Partitioned Datasets

You can partition your dataset on one or more attributes of an entity. Proper partitioning helps Hadoop store information for improved performance. You can partition your records using hash, identity, or date (year, month, day, hour) strategies.

Imagine that you are working the registration desk at a conference. There are 100 attendees. You might decide you can hand out the name badges more efficiently if you have two lines: A-M and N-Z. The attendee knows to go to one line or the other. The conference worker at the N-Z station doesn’t have to look through badges A-M; she knows that the attendee is going to be in her set of badges. It’s more efficient, because she only has to search half of the badges to find the right one.

However, that assumes that there is an equal distribution of names across all letters of the alphabet. There might be an unusually high number of attendees whose names start with “B.” That would result in long waits in the first line, and little activity in the second line. Breaking out into three tables, A-I, J-S, T-Z might provide greater efficiency. They would share the workload and reduce the search time at any one table.

Fastest of all might be to have 100 stations where each individual could pick up her badge. But that would be a waste of time and effort for most of the staff. There is a “sweet spot” that maximizes efficiency using minimal resources.

When you store records in HDFS, the data is stored in partitions. Partitions provide coarse-grained organization. You can improve performance by giving hints to the system in the form of a partition strategy.

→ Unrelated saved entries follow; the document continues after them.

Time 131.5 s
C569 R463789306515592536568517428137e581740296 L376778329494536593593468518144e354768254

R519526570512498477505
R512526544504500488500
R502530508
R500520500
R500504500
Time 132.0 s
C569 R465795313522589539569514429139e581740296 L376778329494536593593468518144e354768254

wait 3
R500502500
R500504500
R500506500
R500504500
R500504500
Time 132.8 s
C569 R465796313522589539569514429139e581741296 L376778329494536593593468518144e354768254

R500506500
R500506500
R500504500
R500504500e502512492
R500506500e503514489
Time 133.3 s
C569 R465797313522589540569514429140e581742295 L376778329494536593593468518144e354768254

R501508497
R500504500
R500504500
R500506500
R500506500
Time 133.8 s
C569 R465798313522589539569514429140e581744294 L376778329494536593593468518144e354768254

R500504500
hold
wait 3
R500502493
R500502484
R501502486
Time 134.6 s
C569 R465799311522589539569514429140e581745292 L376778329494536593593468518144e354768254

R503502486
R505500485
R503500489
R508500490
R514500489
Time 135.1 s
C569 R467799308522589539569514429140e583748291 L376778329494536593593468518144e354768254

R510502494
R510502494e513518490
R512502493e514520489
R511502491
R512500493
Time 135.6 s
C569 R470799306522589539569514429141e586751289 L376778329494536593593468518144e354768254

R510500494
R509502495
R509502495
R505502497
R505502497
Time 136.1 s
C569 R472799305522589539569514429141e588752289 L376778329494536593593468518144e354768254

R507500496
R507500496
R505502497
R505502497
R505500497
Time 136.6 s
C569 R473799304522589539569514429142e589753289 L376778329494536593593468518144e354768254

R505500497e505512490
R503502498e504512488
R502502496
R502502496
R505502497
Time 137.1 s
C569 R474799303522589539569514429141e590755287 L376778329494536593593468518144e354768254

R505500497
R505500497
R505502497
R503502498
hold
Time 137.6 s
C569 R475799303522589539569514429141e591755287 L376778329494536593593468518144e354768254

For example, you might most often retrieve your data using time-based queries. You can define your partitioning strategy by year, month, day, or hour. Your queries run more quickly if the columns used to partition your data correspond with your most common type of query.

Partition Strategies

Partition strategies configure how Kite logically divides your dataset. Good partitions enhance performance by making it easier for your system to look in the correct place. More importantly, they help to avoid looking in places where the data is not likely to be found.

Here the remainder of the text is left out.